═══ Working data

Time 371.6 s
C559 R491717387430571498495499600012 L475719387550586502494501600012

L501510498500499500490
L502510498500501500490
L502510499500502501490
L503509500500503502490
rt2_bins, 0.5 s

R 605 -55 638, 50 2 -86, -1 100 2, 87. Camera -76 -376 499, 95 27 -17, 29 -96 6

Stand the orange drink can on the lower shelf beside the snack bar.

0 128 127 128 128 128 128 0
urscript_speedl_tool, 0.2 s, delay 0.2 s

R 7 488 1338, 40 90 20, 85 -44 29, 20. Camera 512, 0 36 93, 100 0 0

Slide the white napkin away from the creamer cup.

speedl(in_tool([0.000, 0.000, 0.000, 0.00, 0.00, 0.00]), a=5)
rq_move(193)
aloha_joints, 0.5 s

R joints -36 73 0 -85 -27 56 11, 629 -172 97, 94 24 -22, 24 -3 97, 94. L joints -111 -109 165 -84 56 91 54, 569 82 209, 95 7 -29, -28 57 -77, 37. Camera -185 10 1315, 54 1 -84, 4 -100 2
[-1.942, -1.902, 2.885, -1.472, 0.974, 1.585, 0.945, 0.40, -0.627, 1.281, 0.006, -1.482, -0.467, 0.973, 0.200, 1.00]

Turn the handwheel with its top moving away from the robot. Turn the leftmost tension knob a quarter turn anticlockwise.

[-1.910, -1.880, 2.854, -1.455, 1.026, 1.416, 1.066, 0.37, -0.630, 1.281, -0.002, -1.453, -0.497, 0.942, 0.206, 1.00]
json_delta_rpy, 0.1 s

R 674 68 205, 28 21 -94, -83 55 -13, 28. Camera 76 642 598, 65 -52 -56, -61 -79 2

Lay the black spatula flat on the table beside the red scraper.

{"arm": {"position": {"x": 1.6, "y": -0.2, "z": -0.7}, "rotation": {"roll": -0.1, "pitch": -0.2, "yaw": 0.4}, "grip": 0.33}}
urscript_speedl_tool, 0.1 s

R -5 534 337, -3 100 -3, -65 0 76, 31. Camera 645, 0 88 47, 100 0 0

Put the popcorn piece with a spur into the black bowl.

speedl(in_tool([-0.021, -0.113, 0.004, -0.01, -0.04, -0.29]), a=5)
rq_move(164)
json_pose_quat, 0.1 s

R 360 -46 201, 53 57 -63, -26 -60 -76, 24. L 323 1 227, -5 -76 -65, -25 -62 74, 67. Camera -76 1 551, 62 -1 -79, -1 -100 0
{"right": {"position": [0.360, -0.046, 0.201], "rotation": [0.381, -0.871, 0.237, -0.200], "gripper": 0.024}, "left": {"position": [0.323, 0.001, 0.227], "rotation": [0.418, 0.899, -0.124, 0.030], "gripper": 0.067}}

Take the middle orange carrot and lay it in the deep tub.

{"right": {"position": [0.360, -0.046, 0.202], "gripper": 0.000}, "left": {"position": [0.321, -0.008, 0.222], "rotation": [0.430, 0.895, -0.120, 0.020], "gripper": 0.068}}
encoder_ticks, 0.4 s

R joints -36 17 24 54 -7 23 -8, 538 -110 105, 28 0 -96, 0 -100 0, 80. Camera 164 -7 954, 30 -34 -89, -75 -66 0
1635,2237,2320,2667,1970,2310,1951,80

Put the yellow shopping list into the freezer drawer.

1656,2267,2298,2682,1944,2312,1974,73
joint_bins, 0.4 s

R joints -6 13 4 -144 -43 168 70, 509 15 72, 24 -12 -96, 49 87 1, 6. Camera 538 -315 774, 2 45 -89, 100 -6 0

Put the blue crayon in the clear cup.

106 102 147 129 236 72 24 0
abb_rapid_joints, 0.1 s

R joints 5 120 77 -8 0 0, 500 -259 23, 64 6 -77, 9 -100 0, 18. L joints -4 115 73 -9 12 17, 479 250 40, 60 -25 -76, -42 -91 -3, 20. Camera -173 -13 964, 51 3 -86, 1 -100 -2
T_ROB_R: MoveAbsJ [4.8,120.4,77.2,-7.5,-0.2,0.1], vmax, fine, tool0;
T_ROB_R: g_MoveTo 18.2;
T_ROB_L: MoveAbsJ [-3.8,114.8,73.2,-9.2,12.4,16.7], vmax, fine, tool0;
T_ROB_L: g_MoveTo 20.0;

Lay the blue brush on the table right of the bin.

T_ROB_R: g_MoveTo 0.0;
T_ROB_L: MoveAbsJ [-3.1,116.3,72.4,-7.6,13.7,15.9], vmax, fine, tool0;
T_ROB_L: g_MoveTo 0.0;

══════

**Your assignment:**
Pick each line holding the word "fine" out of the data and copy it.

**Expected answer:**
T_ROB_R: MoveAbsJ [4.8,120.4,77.2,-7.5,-0.2,0.1], vmax, fine, tool0;
T_ROB_L: MoveAbsJ [-3.8,114.8,73.2,-9.2,12.4,16.7], vmax, fine, tool0;
T_ROB_L: MoveAbsJ [-3.1,116.3,72.4,-7.6,13.7,15.9], vmax, fine, tool0;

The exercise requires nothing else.